One of the things I got to do with Patt when I visited her after Memorial Day, was tag along while she tied up loose ends at the college where she worked. She had recently retired, an event that helped make my visit more possible because she now had time to show me around and we weren't confined to certain times because she had to be at her job.
She had this great job. I used to envy her. She was an Administrative Assistant to the Art Department at Carleton College in Northfield, Minnesota. I have an art minor. I wanted a double major in English and Art, but I found the art department at Viterbo College, where I matriculated, to be stuffy and judgmental. If you were not one of their favorite students, and they had favorites, you didn't get staff help or encouragement. Realizing this, I changed to an art minor because I had fulfilled 80% of the course requirements by the end of my sophomore year and jumped head-long into English. But I miss the vibrant creativity that is an art department.
Look! The students have a lounge. In my day, if art students wanted to mingle, we had to take over a classroom, vacating it when class was held. The theatre department, in the same building on the first floor, took over the one student lounge which was, ostensibly, designed for the whole building. It was theirs and they made life miserable for any other group of students who tried to use the space. The music department, on the top floor of the building, converted a classroom into a lounge. It wasn't as nice as a designated space, but it was a place where music students could go and be with other music students. Art students didn't have anything.
At Carleton, the art department has a building and the students have a lounge. It was filled with books and magazines about art. A former teacher donated his entire collection of books to the school for student use. I had to laugh. One of the books I had in one of my art classes, "Varieties of Visual Experience", was on one of the stacks in the lounge. It was the same cover I have on my book. The space is, as you see, inviting. I could study here.
Outside the lounge, there is a sculpture.
It was raining so I didn't go out to get a better view. Patt made me tea and I read a magazine I'd brought along. It was peaceful, even when classes were changing and the space filled with the comings and goings of students and staff.
It was the end of the year and the anticipated, and dreaded, student art show was in the hallway adjacent to the lounge.
There was a wide range of media from paintings to photography to sculpture. I remember attending the senior art shows and how frazzled classmates were to accumulate the necessary number of works for display. Looking at these pieces, I wonder how many of my classmates actually made any kind of living in art. Computer generated art seems to be "where it's at", but there is something wonderful about the tactile feel of chalk on paper. Being in this space made me long for a class in something. I took a class, several years ago, in pastels but was unimpressed with the instructor. I really enjoyed the class I took in colored pencil drawing some 20 years ago. The ability to create is a wonderful thing, but I'm not sure I have time right now, at this stage of my life, to add an art class.

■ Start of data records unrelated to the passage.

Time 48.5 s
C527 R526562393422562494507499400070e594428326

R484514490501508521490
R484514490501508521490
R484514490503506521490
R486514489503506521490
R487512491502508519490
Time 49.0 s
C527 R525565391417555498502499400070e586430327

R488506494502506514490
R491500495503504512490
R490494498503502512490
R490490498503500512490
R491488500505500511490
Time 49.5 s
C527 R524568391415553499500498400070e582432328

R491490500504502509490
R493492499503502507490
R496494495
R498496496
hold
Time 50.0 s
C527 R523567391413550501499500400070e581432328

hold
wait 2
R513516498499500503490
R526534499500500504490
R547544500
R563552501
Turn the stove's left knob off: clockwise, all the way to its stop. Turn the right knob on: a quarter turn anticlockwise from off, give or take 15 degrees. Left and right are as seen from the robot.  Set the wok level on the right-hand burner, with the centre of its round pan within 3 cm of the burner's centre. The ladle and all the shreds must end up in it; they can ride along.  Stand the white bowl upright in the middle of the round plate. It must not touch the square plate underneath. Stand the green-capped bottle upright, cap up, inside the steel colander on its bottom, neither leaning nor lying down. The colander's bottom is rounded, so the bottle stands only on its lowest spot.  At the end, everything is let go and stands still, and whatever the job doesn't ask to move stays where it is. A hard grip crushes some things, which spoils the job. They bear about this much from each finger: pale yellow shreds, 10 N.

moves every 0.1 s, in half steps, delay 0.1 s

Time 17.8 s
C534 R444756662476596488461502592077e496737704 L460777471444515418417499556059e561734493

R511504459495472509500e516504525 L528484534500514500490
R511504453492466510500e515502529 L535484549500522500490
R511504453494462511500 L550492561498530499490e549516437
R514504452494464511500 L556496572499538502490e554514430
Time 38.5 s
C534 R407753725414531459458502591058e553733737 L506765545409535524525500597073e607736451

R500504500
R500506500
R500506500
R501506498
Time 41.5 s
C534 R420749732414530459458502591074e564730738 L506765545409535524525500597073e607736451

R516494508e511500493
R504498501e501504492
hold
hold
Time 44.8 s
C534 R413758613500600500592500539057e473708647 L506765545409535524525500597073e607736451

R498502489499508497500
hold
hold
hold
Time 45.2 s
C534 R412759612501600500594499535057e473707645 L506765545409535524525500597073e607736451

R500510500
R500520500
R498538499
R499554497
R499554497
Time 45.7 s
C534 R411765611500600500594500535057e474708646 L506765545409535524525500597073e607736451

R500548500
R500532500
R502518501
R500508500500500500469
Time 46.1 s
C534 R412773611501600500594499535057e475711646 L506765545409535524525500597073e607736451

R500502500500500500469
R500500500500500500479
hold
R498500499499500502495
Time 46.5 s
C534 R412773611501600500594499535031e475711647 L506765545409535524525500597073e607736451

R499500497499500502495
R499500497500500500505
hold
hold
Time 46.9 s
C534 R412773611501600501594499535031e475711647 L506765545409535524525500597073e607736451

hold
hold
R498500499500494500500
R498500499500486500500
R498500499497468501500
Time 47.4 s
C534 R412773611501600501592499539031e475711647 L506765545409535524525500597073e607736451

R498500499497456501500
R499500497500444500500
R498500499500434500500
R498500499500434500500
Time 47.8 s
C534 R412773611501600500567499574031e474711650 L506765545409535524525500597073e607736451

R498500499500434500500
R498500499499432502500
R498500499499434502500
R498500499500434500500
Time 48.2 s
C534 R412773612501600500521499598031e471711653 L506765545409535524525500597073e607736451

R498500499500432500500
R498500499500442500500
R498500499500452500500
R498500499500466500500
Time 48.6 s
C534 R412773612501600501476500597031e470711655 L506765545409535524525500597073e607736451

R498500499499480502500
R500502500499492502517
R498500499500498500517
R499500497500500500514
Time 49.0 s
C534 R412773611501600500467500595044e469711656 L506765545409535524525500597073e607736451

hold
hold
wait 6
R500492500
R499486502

I would have gotten an art history minor but the school lacked an antiquities history class. Sometimes I wonder what my life would have been like had I reversed the majors, pouring everything into Art and relegating English to a minor. I'm not sure, as I look back through the years I was in college, that I would have enjoyed that, given the hierarchical nature of the department. I learned a lot, but I am glad I went the route I did. Still, I came home with a stirring of the soul, a stirring to get out the pastels, the chalk, the pencils and create.